On 2025/03/19 20:07, Marc Zyngier wrote:
> On Wed, 19 Mar 2025 10:26:57 +0000,
> Akihiko Odaki <akihiko.odaki at daynix.com> wrote:
>>
>>>> It should also be the reason why the perf program creates an event for
>>>> each PMU. tools/perf/Documentation/intel-hybrid.txt has more
>>>> descriptions.
>>>
>>> But perf on non-Intel behaves pretty differently. ARM PMUs behaves
>>> pretty differently, because there is no guarantee of homogeneous
>>> events.
>>
>> It works in the same manner in this particular aspect (i.e., "perf
>> stat -e cycles -a" creates events for all PMUs).
> 
> But it then becomes a system-wide counter, and that's not what KVM
> needs to do.

There is also an example of program profiling:
"perf stat -e cycles \-- taskset -c 16 ./triad_loop"
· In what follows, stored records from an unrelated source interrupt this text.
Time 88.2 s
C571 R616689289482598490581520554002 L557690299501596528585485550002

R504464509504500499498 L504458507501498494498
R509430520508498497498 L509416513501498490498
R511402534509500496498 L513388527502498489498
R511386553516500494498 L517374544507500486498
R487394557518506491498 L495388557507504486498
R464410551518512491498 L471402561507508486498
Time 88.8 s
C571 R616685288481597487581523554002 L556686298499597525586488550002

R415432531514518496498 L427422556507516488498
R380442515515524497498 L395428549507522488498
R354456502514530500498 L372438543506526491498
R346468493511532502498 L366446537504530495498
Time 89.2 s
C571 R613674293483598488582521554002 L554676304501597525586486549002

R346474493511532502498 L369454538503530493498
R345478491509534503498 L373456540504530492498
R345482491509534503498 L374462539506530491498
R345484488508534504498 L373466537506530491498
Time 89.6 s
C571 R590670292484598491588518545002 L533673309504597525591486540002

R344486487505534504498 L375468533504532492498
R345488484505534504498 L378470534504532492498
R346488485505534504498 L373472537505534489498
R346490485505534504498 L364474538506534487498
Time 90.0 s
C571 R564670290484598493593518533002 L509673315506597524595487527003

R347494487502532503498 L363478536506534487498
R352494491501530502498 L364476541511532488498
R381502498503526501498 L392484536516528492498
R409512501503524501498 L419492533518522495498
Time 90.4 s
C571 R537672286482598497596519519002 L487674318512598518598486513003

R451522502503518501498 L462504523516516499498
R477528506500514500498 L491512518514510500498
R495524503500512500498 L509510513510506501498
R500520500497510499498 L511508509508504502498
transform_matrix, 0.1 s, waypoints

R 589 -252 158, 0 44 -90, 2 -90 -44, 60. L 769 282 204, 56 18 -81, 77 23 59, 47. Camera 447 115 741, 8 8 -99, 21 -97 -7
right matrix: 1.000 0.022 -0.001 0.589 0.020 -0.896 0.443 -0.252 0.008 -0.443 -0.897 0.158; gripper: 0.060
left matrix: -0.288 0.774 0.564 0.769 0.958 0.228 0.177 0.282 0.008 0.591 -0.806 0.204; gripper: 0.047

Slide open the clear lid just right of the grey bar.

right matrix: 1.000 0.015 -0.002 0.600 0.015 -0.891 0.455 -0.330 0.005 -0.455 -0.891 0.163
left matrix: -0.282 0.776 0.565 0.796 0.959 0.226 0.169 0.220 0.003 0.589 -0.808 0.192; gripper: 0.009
This also creates events for all PMUs.

> 
>>>> Allowing to enable more than one counter and/or an event type other
>>>> than the cycle counter is not the goal. Enabling another event type
>>>> may result in a garbage value, but I don't think it's worse than the
>>>> current situation where the count stays zero; please tell me if I miss
>>>> something.
>>>>
>>>> There is still room for improvement. Returning a garbage value may not
>>>> be worse than returning zero, but counters and event types not
>>>> supported by some cores shouldn't be advertised as available in the
>>>> first place. More concretely:
>>>>
>>>> - The vCPU should be limited to run only on cores covered by PMUs when
>>>> KVM_ARM_VCPU_PMU_V3 is set.
>>>
>>> That's userspace's job. Bind to the desired PMU, and run. KVM will
>>> actively prevent you from running on the wrong CPU.
>>>
>>>> - PMCR_EL0.N advertised to the guest should be the minimum of ones of
>>>> host PMUs.
>>>
>>> How do you find out? CPUs can be hot-plugged on long after a VM has
>>> started, bringing in a new PMU, with a different number of counters.
>>>
>>>> - PMCEID0_EL0 and PMCEID1_EL0 advertised to the guest should be the
>>>> result of the AND operations of ones of host PMUs.
>>>
>>> Same problem.
>>
>> I guess special-casing the cycle counter is the only option if the
>> kernel is going to deal with this.
> 
> Indeed. I think Oliver's idea is the least bad of them all, but man,
> this is really ugly.
> 
>>>> Special-casing the cycle counter may make sense if we are going to fix
>>>> the advertised values of PMCR_EL0.N, PMCEID0_EL0, and
>>>> PMCEID1_EL0. PMCR_EL0.N as we can simply return zero for these
>>>> registers. We can also prevent enabling a counter that returns zero or
>>>> a garbage value.
>>>>
>>>> Do you think it's worth fixing these registers? If so, I'll do that by
>>>> special-casing the cycle counter.
>>>
>>> I think this is really going in the wrong direction.
>>>
>>> The whole design of the PMU emulation is that we expose a single,
>>> architecturally correct PMU implementation. This is clearly
>>> documented.
>>>
>>> Furthermore, userspace is being given all the relevant information to
>>> place vcpus on the correct physical CPUs. Why should we add this sort
>>> of hack in the kernel, creating a new userspace ABI that we will have
>>> to support forever, when usespace can do the correct thing right now?
>>>
>>> Worse case, this is just a 'taskset' away, and everything will work.
>>
>> It's surprisingly difficult to do that with libvirt; of course it is a
>> userspace problem though.
> 
> Sorry, I must admit I'm completely ignorant of libvirt. I tried it
> years ago, and concluded that 95% of what I needed was adequately done
> with a shell script...
> 
>>> Frankly, I'm not prepared to add more hacks to KVM for the sake of the
>>> combination of broken userspace and broken guest.
>>
>> The only counter argument I have in this regard is that some change is
>> also needed to expose all CPUs to Windows guest even when the
>> userspace does its best. It may result in odd scheduling, but still
>> gives the best throughput.
> 
> But that'd be a new ABI, which again would require buy-in from
> userspace.  Maybe there is scope for an all CPUs, cycle-counter only
> PMUv3 exposed to the guest, but that cannot be set automatically, as
> we would otherwise regress existing setups.
> 
> At this stage, and given that you need to change userspace, I'm not
> sure what the best course of action is.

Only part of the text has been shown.